Minnesota would also be concerned with his injury issues. Giolito pitched well in 2025 but missed the final weeks and postseason with right flexor irritation and a bone issue.
The reality at this point in the MLB calendar is that the Twins need a serviceable starter. Dallas Kuechel played that role for the Twins in 2023. Minnesota’s deep rotation had some injury concerns at one point in the season.
Even though he had a 5.97 ERA, it protected Minnesota’s younger arms from an early call-up and allowed veterans to return. A starter who can get to the 5th inning consistently with an ERA that doesn’t tick much above 4.50 would be a glue guy the Twins didn’t know they needed until this week.
Who should the Twins choose?
Either pitcher would suffice for Minnesota’s needs. Still, a Littell reunion makes the most sense. There is already a degree of familiarity on both sides. Littell has been healthier and more productive, compared to Giolito, who might still be holding out for a Red Sox reunion.
Signing a veteran starting pitcher left on the market comes with some risk. They will arrive at camp behind everyone else. Even if a pitcher has been throwing on their own, pitchers need time to ramp up to in-game situations and build a rapport with their catchers.
The Twins learned this lesson the hard way in 2018 when they brought in Lance Lynn halfway through spring training. Lynn was never comfortable in Minnesota, finishing with a 5.10 ERA in 20 starts before they traded him to the New York Yankees.

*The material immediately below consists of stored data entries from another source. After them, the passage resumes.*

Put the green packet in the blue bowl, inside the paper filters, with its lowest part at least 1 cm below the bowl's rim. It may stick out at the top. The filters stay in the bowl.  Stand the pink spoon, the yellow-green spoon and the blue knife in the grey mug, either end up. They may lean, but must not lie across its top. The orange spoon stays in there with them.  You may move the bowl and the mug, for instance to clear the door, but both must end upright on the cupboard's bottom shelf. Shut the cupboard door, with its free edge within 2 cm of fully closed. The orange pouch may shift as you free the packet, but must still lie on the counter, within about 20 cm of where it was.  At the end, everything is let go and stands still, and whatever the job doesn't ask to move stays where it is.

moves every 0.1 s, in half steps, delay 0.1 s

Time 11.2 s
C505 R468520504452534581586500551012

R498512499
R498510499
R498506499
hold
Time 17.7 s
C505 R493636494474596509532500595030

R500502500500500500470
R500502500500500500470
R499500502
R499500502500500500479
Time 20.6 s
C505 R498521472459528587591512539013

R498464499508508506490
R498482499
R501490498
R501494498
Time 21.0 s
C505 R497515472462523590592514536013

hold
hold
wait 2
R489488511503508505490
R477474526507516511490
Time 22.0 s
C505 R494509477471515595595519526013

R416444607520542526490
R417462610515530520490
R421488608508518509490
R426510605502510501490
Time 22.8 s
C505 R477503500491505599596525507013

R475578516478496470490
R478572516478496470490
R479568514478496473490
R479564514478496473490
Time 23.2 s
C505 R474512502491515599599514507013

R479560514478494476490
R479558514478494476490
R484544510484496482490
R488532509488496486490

That means a deal needs to be struck sooner rather than later. New Twins head of ownership Tom Pohlad confirmed the team was in the mix for starting pitcher Framber Valdez at the beginning of spring training. Even if adding a veteran arm wouldn’t have the same amount of notoriety, it would still have a crucial impact on the early success of the Twins in 2026.
A deep pool of starting pitchers was the one area of the roster the Twins hope to lean on in 2026. Injuries to arms just two weeks into camp are already testing the roster’s deepest group. Adding extra insurance to the starting rotation with a cheaper free agent starting pitcher won’t catch a big headline. Still, it will be a big help to ensure the team’s young arms develop at their own pace and to give the team more assurance that their rotation can hold up over a full MLB season.